Related Work & Insights¶
| Direction | Representative Works | Relationship to This Paper |
|---|---|---|
| Pretrained feature-based AD | PaDiM, PatchCore, CFLOW, UniAD | Used as downstream validation methods that directly benefit from the pretrained feature replacement |
| Feature adaptation/fine-tuning | PANDA, MeanShift, FYD, GaussianFineTune | Fine-tuned networks are dataset-specific and lack generalizability; pretrained features in this work are more universal |
| Residual features | ResAD | The residual feature concept is borrowed, but the motivation and goal differ (pretraining vs. downstream detection) |
| Contrastive learning | SimCLR, MoCo, InfoNCE | Standard contrastive learning is adapted with AD-specific modifications (center shift + label-aware negatives) |
| OCC learning | DeepSVDD, FCDD | The norm loss draws on hypersphere constraint ideas, augmented with a contrastive anomaly-repulsion mechanism |
Rating¶
- Novelty: ⭐⭐⭐⭐ — First to define and systematically address anomaly representation pretraining; the angle+norm dual-dimensional contrastive design is theoretically grounded.

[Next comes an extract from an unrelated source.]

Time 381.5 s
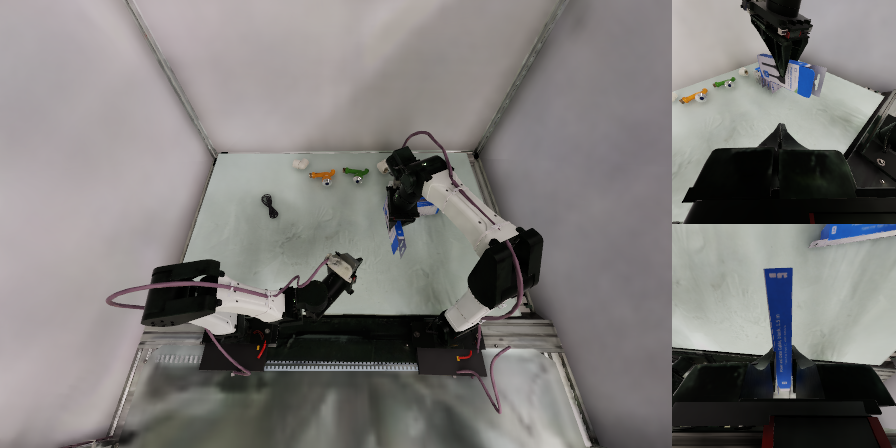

- Experimental Thoroughness: ⭐⭐⭐⭐⭐ — Comprehensive validation across 5 backbones × 5 methods × 5 datasets; ablation studies cover all key components; additional analyses on sample efficiency and noise robustness.

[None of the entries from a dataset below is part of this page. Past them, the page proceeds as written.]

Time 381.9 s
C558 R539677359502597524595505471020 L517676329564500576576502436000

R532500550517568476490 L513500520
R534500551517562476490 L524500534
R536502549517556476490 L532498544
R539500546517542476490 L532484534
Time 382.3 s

- Writing Quality: ⭐⭐⭐⭐ — Clear motivation, rigorous mathematical derivation, and gradient analysis enhancing interpretability of the loss functions.
- Value: ⭐⭐⭐⭐⭐ — Provides plug-and-play pretrained features with direct applicability across the AD community; the FeatureNorm baseline reveals the untapped potential of learned anomaly representations.